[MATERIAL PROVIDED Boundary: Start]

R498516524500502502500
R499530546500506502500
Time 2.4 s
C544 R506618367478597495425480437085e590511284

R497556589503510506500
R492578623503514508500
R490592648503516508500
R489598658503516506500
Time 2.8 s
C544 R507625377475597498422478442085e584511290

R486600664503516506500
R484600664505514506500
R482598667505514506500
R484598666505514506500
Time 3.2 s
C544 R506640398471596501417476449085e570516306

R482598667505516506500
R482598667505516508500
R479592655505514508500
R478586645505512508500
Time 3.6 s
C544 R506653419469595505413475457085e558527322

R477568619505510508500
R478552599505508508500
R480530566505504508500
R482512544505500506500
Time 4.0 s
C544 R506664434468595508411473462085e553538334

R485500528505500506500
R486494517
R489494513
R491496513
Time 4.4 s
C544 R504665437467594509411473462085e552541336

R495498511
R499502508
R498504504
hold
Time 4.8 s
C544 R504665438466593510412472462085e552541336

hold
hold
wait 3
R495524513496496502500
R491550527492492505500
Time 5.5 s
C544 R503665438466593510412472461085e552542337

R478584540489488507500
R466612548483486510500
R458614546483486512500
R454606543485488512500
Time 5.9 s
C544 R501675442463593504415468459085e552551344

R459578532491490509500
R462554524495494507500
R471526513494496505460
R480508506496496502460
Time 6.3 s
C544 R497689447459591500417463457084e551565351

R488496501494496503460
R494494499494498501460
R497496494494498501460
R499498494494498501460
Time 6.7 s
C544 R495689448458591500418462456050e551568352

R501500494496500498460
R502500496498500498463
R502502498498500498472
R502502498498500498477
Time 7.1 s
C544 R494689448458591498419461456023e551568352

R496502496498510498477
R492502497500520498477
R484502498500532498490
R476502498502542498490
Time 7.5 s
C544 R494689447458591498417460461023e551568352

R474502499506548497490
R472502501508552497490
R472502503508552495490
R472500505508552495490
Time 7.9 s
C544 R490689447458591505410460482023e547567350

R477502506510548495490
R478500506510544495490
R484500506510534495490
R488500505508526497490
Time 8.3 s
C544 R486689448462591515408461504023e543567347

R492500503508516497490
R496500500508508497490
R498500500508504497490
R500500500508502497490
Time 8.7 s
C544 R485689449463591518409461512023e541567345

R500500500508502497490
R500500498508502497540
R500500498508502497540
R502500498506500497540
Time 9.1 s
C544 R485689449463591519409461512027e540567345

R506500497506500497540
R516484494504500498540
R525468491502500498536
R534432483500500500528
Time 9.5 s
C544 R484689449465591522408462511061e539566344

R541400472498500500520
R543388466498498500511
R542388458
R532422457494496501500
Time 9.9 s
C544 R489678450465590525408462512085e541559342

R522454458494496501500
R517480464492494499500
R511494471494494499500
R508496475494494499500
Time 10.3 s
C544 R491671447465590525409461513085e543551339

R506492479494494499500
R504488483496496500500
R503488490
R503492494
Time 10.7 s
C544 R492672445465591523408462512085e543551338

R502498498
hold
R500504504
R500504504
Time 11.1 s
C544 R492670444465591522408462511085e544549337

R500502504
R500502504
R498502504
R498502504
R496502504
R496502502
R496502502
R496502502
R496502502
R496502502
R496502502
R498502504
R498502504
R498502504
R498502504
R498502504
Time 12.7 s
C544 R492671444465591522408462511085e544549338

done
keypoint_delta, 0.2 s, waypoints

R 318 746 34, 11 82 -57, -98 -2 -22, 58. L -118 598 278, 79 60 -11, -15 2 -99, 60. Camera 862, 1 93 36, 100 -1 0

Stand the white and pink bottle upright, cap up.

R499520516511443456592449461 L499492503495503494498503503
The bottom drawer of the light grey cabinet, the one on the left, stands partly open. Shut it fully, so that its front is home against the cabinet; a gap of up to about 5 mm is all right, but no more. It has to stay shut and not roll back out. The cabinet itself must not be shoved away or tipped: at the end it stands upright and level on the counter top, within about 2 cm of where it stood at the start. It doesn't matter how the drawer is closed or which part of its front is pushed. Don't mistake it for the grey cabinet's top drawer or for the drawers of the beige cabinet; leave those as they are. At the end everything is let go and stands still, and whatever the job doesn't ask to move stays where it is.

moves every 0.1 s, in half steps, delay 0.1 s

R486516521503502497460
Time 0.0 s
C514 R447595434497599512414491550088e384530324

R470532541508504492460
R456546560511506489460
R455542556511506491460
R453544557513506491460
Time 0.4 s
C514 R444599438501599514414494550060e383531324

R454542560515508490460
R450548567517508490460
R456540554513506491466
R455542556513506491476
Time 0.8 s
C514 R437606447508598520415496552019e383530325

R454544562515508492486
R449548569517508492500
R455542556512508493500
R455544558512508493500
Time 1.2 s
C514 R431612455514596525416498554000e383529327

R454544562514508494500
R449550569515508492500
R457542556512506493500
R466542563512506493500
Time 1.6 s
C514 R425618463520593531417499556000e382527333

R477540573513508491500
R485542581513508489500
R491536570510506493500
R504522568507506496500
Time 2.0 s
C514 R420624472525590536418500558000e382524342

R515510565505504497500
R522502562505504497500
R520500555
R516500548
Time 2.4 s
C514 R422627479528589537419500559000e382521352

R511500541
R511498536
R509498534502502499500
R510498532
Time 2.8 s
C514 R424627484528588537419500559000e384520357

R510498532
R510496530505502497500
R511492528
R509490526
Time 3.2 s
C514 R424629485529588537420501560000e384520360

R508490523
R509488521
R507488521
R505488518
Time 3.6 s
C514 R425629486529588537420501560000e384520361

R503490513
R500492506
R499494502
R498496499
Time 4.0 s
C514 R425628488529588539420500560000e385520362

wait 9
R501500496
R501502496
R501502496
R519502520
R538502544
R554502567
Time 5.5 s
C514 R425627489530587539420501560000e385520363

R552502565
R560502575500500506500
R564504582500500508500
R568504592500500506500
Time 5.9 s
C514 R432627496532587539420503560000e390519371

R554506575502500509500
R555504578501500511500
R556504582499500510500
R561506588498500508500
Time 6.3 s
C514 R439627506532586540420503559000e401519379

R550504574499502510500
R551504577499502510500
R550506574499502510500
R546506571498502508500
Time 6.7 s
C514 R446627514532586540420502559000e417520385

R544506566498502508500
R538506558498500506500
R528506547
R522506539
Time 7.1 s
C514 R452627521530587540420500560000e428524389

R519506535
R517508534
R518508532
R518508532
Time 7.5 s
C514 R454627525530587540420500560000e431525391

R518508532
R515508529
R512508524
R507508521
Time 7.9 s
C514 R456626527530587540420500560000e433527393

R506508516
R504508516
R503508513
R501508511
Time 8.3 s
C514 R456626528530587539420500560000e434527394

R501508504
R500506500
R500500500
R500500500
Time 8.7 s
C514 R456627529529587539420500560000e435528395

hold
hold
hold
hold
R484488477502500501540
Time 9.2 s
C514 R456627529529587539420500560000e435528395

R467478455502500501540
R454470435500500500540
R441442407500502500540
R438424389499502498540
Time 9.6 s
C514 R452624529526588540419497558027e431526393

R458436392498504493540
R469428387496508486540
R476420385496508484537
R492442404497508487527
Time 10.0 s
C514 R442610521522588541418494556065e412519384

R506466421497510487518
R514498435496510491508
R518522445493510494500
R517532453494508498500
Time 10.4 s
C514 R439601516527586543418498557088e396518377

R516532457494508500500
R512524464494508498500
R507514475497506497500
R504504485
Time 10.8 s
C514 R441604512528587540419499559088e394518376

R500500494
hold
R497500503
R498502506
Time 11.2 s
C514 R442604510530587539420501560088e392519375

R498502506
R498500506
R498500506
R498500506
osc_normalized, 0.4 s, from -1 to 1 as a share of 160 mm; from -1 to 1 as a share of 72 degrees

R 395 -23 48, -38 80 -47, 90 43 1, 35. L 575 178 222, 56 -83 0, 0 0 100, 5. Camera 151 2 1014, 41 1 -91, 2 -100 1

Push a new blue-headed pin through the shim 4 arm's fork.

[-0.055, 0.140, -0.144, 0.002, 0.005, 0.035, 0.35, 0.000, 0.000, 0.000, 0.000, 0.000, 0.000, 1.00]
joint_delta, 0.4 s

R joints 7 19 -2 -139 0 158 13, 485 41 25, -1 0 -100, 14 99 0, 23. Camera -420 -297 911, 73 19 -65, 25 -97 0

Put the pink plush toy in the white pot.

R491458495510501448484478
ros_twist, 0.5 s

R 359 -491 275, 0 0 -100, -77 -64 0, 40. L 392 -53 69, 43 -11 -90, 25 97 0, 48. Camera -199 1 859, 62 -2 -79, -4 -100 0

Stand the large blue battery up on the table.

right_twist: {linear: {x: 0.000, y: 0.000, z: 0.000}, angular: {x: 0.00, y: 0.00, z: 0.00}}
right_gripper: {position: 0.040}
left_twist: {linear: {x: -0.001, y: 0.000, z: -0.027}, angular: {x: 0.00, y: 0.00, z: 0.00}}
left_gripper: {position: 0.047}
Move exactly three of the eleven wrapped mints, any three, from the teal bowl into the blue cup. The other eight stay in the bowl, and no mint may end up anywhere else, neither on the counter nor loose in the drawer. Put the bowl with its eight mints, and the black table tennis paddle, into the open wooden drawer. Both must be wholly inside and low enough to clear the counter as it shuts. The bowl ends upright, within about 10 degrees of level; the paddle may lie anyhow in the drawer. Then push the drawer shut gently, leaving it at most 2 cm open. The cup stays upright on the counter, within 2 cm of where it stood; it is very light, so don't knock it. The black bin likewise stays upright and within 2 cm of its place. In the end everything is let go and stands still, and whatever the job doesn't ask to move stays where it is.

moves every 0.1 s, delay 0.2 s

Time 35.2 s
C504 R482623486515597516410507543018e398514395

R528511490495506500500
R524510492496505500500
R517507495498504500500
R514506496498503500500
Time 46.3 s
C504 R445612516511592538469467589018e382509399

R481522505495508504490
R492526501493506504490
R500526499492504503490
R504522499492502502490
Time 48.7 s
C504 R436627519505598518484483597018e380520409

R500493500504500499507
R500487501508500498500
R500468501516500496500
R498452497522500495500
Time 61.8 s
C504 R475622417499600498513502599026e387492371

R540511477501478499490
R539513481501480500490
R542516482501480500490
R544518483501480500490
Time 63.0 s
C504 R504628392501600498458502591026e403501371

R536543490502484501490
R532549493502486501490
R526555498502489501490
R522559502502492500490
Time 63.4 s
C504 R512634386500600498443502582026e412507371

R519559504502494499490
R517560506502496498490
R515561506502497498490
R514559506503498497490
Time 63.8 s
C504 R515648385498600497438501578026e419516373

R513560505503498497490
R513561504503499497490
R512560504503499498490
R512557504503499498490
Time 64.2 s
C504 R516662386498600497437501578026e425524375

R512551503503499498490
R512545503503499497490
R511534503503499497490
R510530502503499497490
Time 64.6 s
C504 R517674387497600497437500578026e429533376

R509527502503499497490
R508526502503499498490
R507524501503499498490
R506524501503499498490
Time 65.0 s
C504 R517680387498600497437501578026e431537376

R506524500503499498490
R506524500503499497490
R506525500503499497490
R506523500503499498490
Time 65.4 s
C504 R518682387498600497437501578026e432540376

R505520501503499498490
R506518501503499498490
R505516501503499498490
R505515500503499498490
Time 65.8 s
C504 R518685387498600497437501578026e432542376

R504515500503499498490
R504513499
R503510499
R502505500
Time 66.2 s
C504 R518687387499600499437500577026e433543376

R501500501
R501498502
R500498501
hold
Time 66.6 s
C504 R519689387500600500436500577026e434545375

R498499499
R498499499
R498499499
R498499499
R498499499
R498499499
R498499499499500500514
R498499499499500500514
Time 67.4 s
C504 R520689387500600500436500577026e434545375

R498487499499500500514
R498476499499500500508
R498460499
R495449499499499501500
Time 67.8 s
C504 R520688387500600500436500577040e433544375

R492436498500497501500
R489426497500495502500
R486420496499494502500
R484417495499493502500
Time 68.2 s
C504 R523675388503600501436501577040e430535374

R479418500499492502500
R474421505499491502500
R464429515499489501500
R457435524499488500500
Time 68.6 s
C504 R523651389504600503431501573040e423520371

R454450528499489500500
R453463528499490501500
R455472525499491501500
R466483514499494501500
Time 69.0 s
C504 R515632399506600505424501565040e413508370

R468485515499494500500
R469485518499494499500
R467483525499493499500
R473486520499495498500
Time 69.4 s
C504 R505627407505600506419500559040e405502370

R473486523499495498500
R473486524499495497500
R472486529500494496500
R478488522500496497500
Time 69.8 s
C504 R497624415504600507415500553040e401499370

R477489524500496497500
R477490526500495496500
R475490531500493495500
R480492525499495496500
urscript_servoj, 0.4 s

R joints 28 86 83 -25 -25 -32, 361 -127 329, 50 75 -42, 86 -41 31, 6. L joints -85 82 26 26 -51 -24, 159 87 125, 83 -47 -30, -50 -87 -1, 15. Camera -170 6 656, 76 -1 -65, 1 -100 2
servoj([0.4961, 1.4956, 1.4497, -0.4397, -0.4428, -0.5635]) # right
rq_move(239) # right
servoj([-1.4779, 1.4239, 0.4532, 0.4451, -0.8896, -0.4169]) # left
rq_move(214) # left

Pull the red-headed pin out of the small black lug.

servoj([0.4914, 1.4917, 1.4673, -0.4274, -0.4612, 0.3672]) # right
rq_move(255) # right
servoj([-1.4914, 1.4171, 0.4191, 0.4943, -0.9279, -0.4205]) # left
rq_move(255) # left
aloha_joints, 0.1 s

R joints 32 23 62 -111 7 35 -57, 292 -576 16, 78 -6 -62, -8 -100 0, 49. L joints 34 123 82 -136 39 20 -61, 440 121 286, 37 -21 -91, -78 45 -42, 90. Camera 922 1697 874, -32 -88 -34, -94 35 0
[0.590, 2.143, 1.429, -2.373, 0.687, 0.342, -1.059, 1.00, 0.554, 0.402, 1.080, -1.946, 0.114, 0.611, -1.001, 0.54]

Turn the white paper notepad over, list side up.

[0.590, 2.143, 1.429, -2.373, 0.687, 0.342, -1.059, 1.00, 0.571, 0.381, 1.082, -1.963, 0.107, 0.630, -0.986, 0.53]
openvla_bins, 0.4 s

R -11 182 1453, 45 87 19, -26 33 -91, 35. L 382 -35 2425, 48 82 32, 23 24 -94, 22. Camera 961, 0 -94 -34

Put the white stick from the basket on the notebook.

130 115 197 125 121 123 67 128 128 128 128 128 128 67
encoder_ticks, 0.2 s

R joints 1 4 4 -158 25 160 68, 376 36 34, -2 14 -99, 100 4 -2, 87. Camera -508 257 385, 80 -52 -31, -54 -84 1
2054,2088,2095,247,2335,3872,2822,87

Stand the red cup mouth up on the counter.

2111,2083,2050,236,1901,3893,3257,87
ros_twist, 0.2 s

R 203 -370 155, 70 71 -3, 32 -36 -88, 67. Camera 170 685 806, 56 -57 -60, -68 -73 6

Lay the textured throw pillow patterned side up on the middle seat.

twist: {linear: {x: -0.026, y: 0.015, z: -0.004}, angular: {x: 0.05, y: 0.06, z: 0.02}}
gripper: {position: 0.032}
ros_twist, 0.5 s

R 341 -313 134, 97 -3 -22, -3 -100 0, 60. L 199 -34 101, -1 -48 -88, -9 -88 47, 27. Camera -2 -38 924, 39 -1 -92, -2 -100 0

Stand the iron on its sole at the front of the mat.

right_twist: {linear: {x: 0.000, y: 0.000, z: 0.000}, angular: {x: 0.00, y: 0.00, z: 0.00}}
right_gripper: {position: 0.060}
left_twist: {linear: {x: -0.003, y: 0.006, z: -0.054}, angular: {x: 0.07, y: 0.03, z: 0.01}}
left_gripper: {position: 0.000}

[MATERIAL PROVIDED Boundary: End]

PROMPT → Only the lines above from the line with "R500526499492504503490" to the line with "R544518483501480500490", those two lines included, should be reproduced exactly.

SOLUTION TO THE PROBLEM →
R500526499492504503490
R504522499492502502490
Time 48.7 s
C504 R436627519505598518484483597018e380520409

R500493500504500499507
R500487501508500498500
R500468501516500496500
R498452497522500495500
Time 61.8 s
C504 R475622417499600498513502599026e387492371

R540511477501478499490
R539513481501480500490
R542516482501480500490
R544518483501480500490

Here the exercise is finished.